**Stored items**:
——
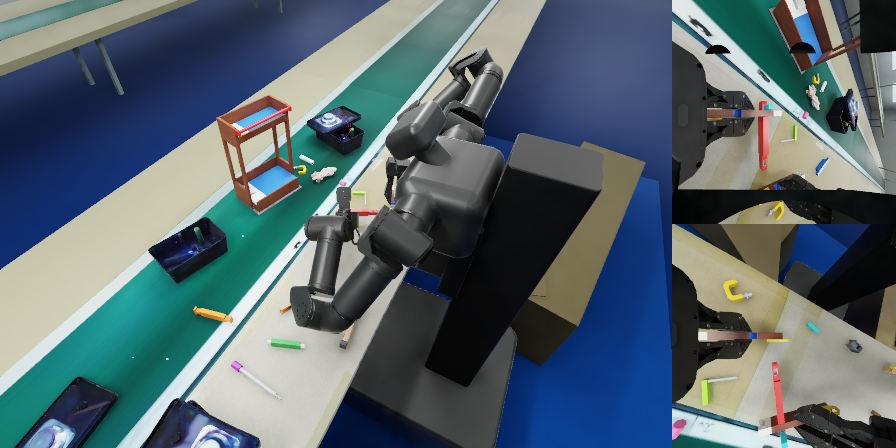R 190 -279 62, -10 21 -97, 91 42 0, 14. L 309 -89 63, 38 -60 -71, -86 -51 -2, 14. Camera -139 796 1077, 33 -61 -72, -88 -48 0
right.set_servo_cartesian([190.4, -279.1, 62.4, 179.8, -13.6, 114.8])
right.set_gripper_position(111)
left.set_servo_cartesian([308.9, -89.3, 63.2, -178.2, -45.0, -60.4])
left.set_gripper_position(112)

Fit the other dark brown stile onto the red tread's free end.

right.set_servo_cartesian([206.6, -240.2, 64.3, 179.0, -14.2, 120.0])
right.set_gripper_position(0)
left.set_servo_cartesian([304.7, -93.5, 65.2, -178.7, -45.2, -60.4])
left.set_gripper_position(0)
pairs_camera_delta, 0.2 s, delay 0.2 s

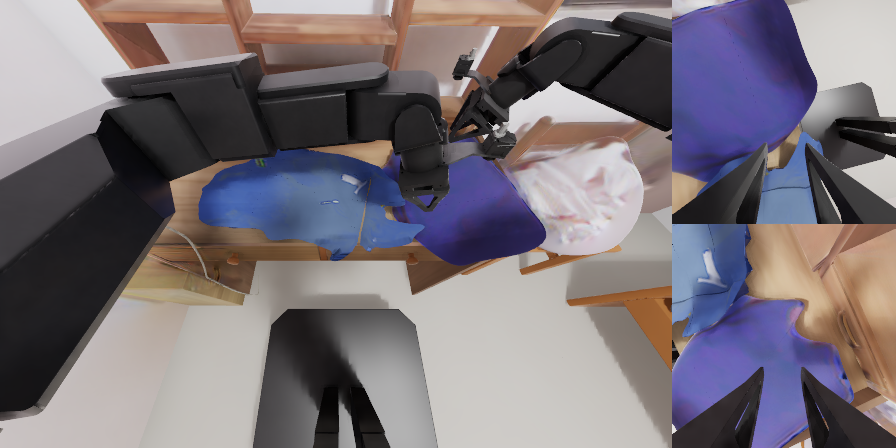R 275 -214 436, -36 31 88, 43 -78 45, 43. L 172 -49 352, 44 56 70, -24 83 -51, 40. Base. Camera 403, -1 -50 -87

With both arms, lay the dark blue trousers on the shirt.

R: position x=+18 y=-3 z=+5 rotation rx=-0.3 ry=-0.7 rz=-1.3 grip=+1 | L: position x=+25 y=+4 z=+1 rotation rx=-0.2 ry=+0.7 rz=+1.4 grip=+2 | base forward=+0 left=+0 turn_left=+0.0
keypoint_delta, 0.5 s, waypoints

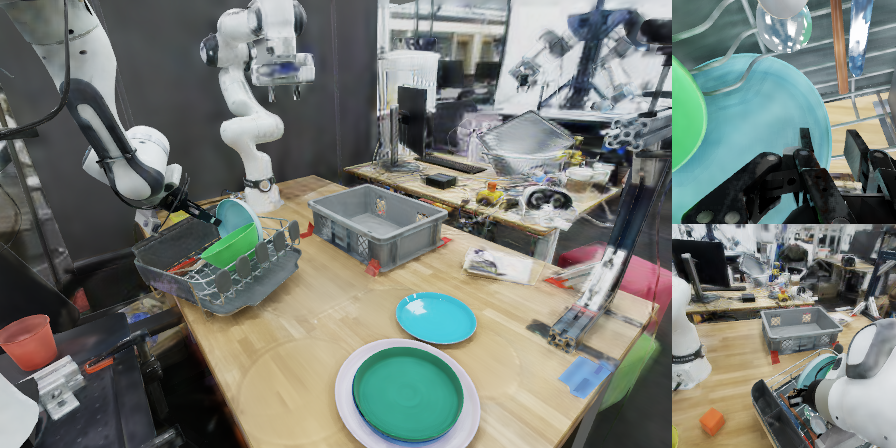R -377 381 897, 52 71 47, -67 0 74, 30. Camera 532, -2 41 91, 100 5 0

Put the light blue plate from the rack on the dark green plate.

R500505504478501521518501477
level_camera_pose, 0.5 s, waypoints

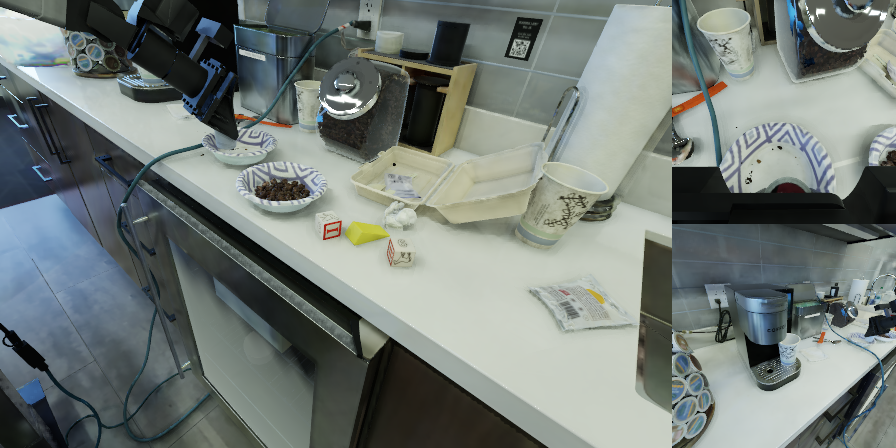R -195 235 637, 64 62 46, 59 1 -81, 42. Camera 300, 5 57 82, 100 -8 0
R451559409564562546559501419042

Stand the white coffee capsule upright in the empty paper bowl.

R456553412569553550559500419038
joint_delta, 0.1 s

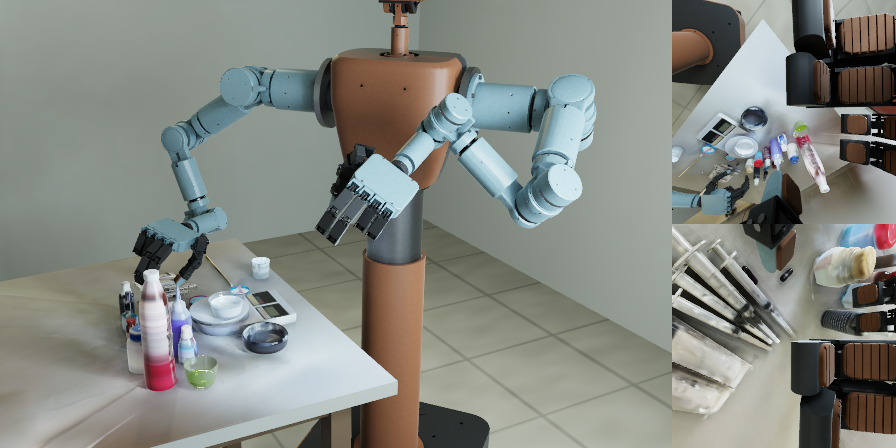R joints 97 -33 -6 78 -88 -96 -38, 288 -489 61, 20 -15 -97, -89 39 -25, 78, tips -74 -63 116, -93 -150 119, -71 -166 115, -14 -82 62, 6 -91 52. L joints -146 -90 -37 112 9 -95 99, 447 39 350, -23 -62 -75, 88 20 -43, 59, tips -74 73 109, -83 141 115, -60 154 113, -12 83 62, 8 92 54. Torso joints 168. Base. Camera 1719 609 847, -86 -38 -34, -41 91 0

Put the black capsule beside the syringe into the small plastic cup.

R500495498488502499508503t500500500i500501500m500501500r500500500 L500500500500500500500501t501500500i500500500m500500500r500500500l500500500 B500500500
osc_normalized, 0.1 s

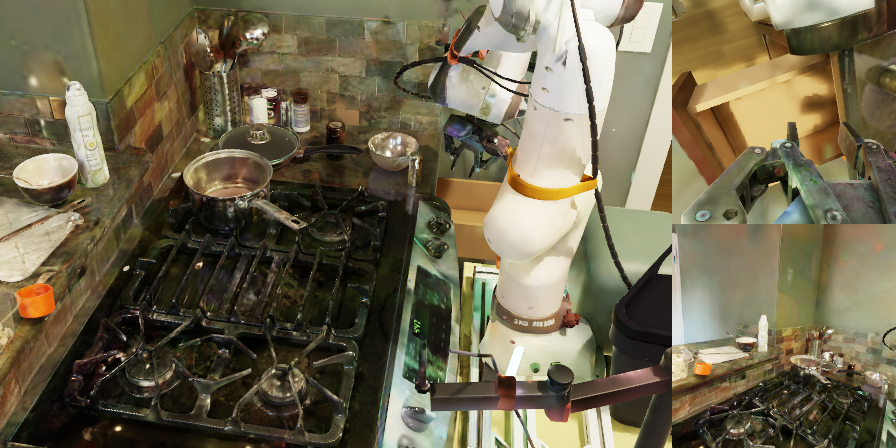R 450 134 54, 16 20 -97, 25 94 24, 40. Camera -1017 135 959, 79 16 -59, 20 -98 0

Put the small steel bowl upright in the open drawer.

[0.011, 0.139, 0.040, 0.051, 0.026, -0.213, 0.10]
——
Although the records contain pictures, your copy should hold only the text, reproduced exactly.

R 190 -279 62, -10 21 -97, 91 42 0, 14. L 309 -89 63, 38 -60 -71, -86 -51 -2, 14. Camera -139 796 1077, 33 -61 -72, -88 -48 0
right.set_servo_cartesian([190.4, -279.1, 62.4, 179.8, -13.6, 114.8])
right.set_gripper_position(111)
left.set_servo_cartesian([308.9, -89.3, 63.2, -178.2, -45.0, -60.4])
left.set_gripper_position(112)

Fit the other dark brown stile onto the red tread's free end.

right.set_servo_cartesian([206.6, -240.2, 64.3, 179.0, -14.2, 120.0])
right.set_gripper_position(0)
left.set_servo_cartesian([304.7, -93.5, 65.2, -178.7, -45.2, -60.4])
left.set_gripper_position(0)
pairs_camera_delta, 0.2 s, delay 0.2 s

R 275 -214 436, -36 31 88, 43 -78 45, 43. L 172 -49 352, 44 56 70, -24 83 -51, 40. Base. Camera 403, -1 -50 -87

With both arms, lay the dark blue trousers on the shirt.

R: position x=+18 y=-3 z=+5 rotation rx=-0.3 ry=-0.7 rz=-1.3 grip=+1 | L: position x=+25 y=+4 z=+1 rotation rx=-0.2 ry=+0.7 rz=+1.4 grip=+2 | base forward=+0 left=+0 turn_left=+0.0
keypoint_delta, 0.5 s, waypoints

R -377 381 897, 52 71 47, -67 0 74, 30. Camera 532, -2 41 91, 100 5 0

Put the light blue plate from the rack on the dark green plate.

R500505504478501521518501477
level_camera_pose, 0.5 s, waypoints

R -195 235 637, 64 62 46, 59 1 -81, 42. Camera 300, 5 57 82, 100 -8 0
R451559409564562546559501419042

Stand the white coffee capsule upright in the empty paper bowl.

R456553412569553550559500419038
joint_delta, 0.1 s

R joints 97 -33 -6 78 -88 -96 -38, 288 -489 61, 20 -15 -97, -89 39 -25, 78, tips -74 -63 116, -93 -150 119, -71 -166 115, -14 -82 62, 6 -91 52. L joints -146 -90 -37 112 9 -95 99, 447 39 350, -23 -62 -75, 88 20 -43, 59, tips -74 73 109, -83 141 115, -60 154 113, -12 83 62, 8 92 54. Torso joints 168. Base. Camera 1719 609 847, -86 -38 -34, -41 91 0

Put the black capsule beside the syringe into the small plastic cup.

R500495498488502499508503t500500500i500501500m500501500r500500500 L500500500500500500500501t501500500i500500500m500500500r500500500l500500500 B500500500
osc_normalized, 0.1 s

R 450 134 54, 16 20 -97, 25 94 24, 40. Camera -1017 135 959, 79 16 -59, 20 -98 0

Put the small steel bowl upright in the open drawer.

[0.011, 0.139, 0.040, 0.051, 0.026, -0.213, 0.10]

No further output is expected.